Recommendation Trend
Recommendation Rating
Price Target

The visible HTML changes more often than the URL pattern, so the safest approach is to anchor on the rendered tables, not Yahoo’s styling classes.

Install the stack

python3 -m venv .venv
source .venv/bin/activate
pip install selenium pandas beautifulsoup4 lxml html5lib

Why this stack:

selenium renders the page
pandas.read_html() extracts tables fast
BeautifulSoup is handy for heading metadata
lxml / html5lib help with HTML parsing edge cases

Step 1: Render the page in headless Chrome

We’ll open the Analysis tab in a real browser, wait for tables to appear, then capture the final HTML.

from __future__ import annotations

import os
from selenium import webdriver
from selenium.webdriver.chrome.options import Options
from selenium.webdriver.common.by import By
from selenium.webdriver.support.ui import WebDriverWait
from selenium.webdriver.support import expected_conditions as EC


def build_driver() -> webdriver.Chrome:
    options = Options()
    options.add_argument("--headless=new")
    options.add_argument("--window-size=1440,2200")
    options.add_argument(
        "--user-agent=Mozilla/5.0 (Macintosh; Intel Mac OS X 10_15_7) "
        "AppleWebKit/537.36 (KHTML, like Gecko) Chrome/125.0 Safari/537.36"
    )

    # Optional: route Chrome through ProxiesAPI when you need a more stable IP layer.
    proxy_url = os.getenv("PROXIESAPI_PROXY_URL")
    if proxy_url:
        options.add_argument(f"--proxy-server={proxy_url}")

    return webdriver.Chrome(options=options)


def fetch_rendered_html(symbol: str) -> str:
    url = f"https://finance.yahoo.com/quote/{symbol}/analysis/"
    driver = build_driver()
    try:
        driver.get(url)
        WebDriverWait(driver, 35).until(
            EC.presence_of_element_located((By.CSS_SELECTOR, "table"))
        )
        return driver.page_source
    finally:
        driver.quit()

Why wait on table instead of a text string?
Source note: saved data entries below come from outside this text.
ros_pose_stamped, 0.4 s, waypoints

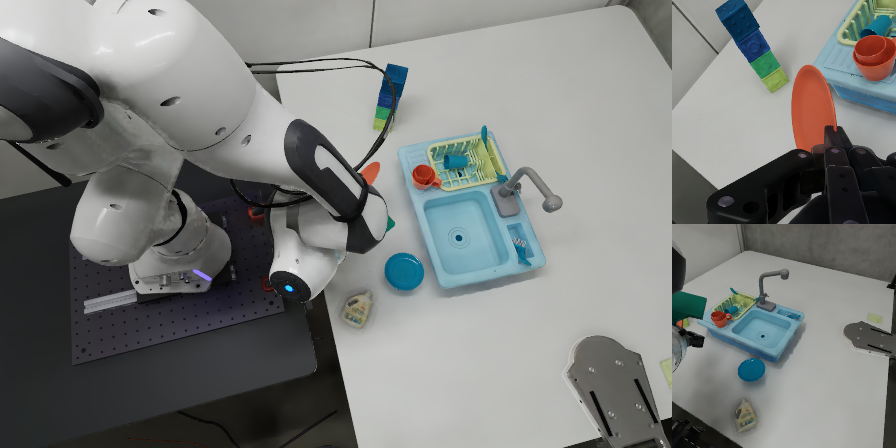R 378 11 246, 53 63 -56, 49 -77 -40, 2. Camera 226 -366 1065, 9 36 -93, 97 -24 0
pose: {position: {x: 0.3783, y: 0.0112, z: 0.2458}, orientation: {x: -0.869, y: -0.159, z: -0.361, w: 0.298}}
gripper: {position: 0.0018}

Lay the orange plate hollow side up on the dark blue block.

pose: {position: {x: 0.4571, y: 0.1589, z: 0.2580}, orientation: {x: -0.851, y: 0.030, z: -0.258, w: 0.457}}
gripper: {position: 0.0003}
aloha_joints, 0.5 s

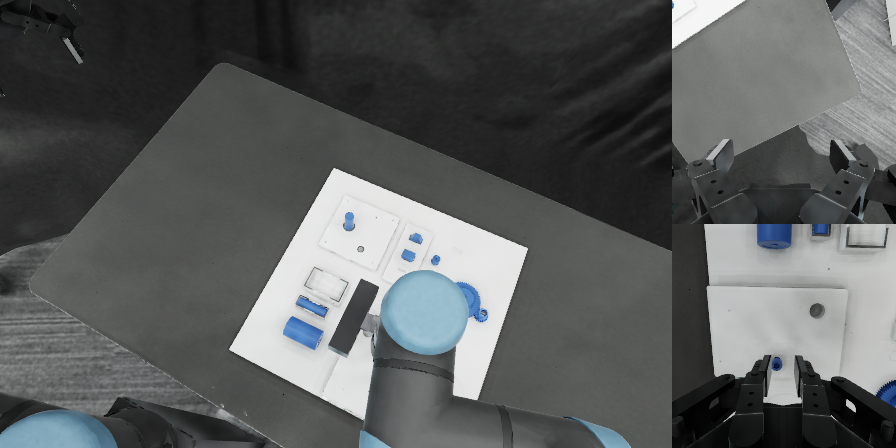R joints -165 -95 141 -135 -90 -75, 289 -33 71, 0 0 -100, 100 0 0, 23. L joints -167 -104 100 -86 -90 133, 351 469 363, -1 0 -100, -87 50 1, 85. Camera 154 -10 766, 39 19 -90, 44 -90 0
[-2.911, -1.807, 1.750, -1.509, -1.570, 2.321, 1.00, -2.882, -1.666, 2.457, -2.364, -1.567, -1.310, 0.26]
Because the rendered tables are the real target. If the tables never appear, the data is not ready.

Step 2: Parse the visible tables

Once the HTML is rendered, pandas.read_html() does most of the heavy lifting.

from io import StringIO
import pandas as pd


def extract_tables(html: str) -> list[pd.DataFrame]:
    return pd.read_html(StringIO(html))

The Analysis page typically returns multiple tables, so the next job is selecting the ones we actually want.
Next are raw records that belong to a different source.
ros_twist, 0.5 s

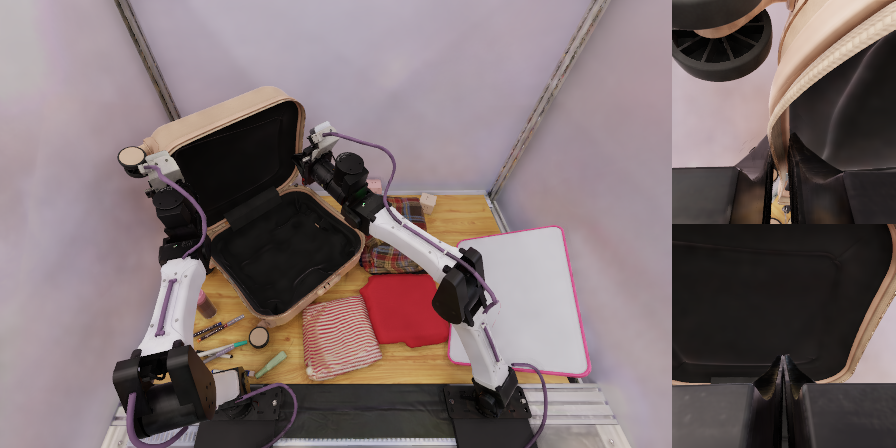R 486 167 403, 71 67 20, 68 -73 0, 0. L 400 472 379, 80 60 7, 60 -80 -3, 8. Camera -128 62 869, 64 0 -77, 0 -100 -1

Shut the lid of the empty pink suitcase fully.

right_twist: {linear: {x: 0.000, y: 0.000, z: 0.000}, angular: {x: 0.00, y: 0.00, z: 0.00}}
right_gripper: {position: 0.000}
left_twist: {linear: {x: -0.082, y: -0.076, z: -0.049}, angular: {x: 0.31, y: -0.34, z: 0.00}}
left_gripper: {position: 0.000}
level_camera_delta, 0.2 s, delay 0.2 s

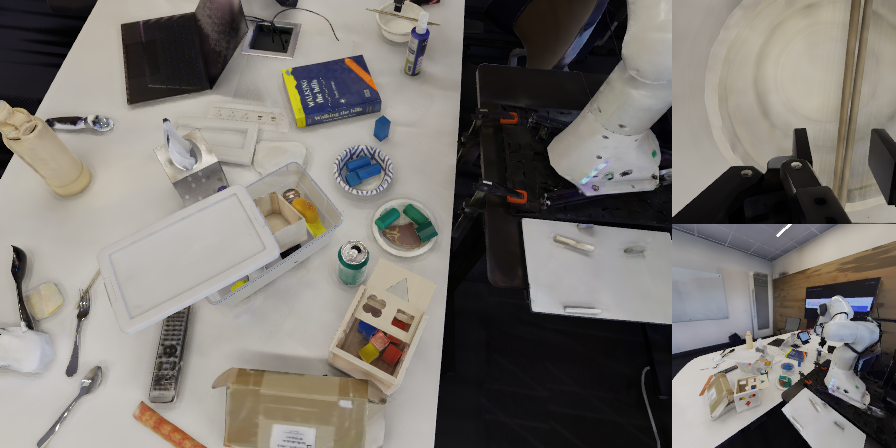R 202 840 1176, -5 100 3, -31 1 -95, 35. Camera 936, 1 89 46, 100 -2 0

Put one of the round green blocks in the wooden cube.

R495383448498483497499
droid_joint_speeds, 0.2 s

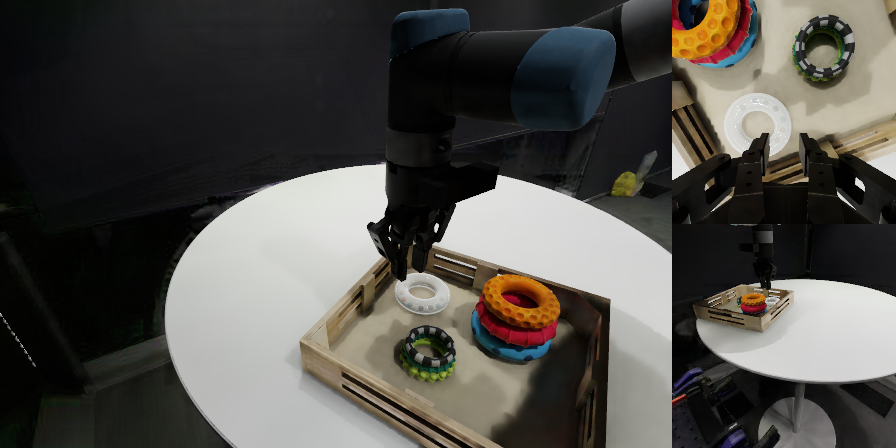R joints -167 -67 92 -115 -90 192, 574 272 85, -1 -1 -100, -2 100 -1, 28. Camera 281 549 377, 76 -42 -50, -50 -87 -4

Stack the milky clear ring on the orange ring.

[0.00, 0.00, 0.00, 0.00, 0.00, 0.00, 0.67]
Step 3: Find the analyst tables we care about

This approach is more robust than hard-coding “table 2” or “table 5”.

def pick_price_target_table(tables: list[pd.DataFrame]) -> pd.DataFrame:
    for df in tables:
        first_col = df.iloc[:, 0].astype(str).str.strip().tolist()
        if "Current Price" in first_col and "Mean Target" in first_col:
            out = df.copy()
            out.columns = ["metric", "value"]
            return out
    raise ValueError("Price target table not found")


def pick_recommendation_rating_table(tables: list[pd.DataFrame]) -> pd.DataFrame:
    for df in tables:
        first_col = df.iloc[:, 0].astype(str).str.strip().tolist()
        if "Mean Rating" in first_col and "No. of Analysts" in first_col:
            out = df.copy()
            out.columns = ["metric", "value"]
            return out
    raise ValueError("Recommendation rating table not found")
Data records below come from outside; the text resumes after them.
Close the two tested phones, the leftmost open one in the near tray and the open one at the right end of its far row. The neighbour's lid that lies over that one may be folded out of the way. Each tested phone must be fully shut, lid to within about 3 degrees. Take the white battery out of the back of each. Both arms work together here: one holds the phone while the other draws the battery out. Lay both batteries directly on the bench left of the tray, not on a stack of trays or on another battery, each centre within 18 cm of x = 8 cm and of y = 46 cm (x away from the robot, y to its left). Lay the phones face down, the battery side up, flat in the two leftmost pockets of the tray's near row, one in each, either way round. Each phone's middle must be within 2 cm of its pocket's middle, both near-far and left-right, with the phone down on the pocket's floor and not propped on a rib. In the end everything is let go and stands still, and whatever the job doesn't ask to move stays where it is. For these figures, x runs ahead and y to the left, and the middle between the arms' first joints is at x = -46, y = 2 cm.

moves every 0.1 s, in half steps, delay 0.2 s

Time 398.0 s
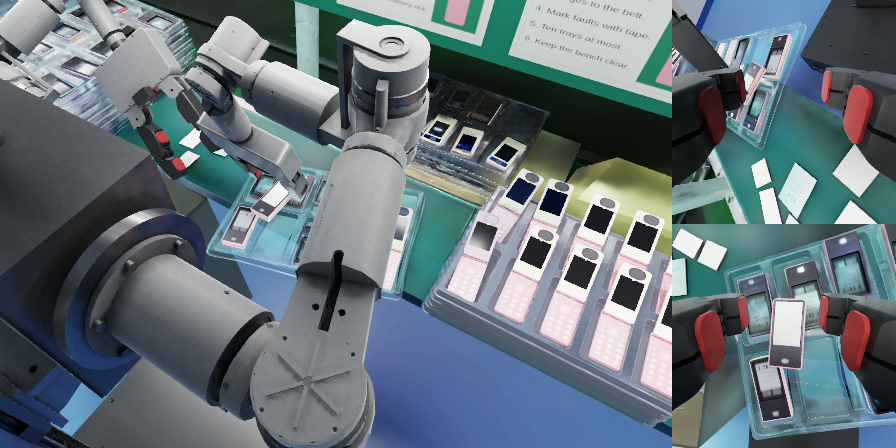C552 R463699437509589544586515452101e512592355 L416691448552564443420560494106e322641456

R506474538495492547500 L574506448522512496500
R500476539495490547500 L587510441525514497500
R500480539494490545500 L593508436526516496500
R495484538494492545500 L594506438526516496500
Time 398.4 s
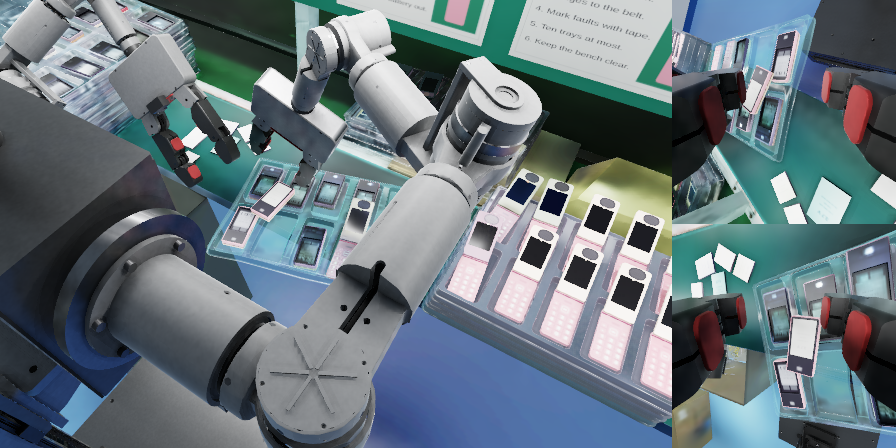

def pick_recommendation_trend_table(tables: list[pd.DataFrame]) -> pd.DataFrame:
    expected = {"Strong Buy", "Buy", "Hold", "Sell", "Strong Sell"}
    for df in tables:
        cols = {str(col).strip() for col in df.columns}
        if expected.issubset(cols):
            return df.copy()
    raise ValueError("Recommendation trend table not found")

This selection logic is grounded in the actual labels Yahoo shows on the Analysis page, which makes it easier to survive layout tweaks.

Step 4: Extract ticker metadata from the heading

The tables tell us the analyst story, but we usually also want:

symbol
company name

We can pull that from the page heading.

import re
from bs4 import BeautifulSoup


def extract_metadata(html: str, fallback_symbol: str) -> dict:
    soup = BeautifulSoup(html, "lxml")
    title_text = ""

    h1 = soup.select_one("h1")
    if h1:
        title_text = h1.get_text(" ", strip=True)

    # Example heading pattern:
    # "Apple Inc. (AAPL)"
    m = re.search(r"^(.*?)\s*\(([A-Z.\-]+)\)$", title_text)
    if m:
        return {
            "company_name": m.group(1).strip(),
            "symbol": m.group(2).strip(),
        }

    return {
        "company_name": title_text or None,
        "symbol": fallback_symbol,
    }

Step 5: Normalize everything into one flat dataset

This turns the page into rows you can append every day.

def table_to_dict(df: pd.DataFrame) -> dict:
    return {
        str(row["metric"]).strip(): str(row["value"]).strip()
        for _, row in df.iterrows()
    }


def normalize(symbol: str, html: str) -> tuple[pd.DataFrame, pd.DataFrame]:
    tables = extract_tables(html)

    price_targets = pick_price_target_table(tables)
    rating_table = pick_recommendation_rating_table(tables)
    trend_table = pick_recommendation_trend_table(tables)
    metadata = extract_metadata(html, symbol)

    price_map = table_to_dict(price_targets)
    rating_map = table_to_dict(rating_table)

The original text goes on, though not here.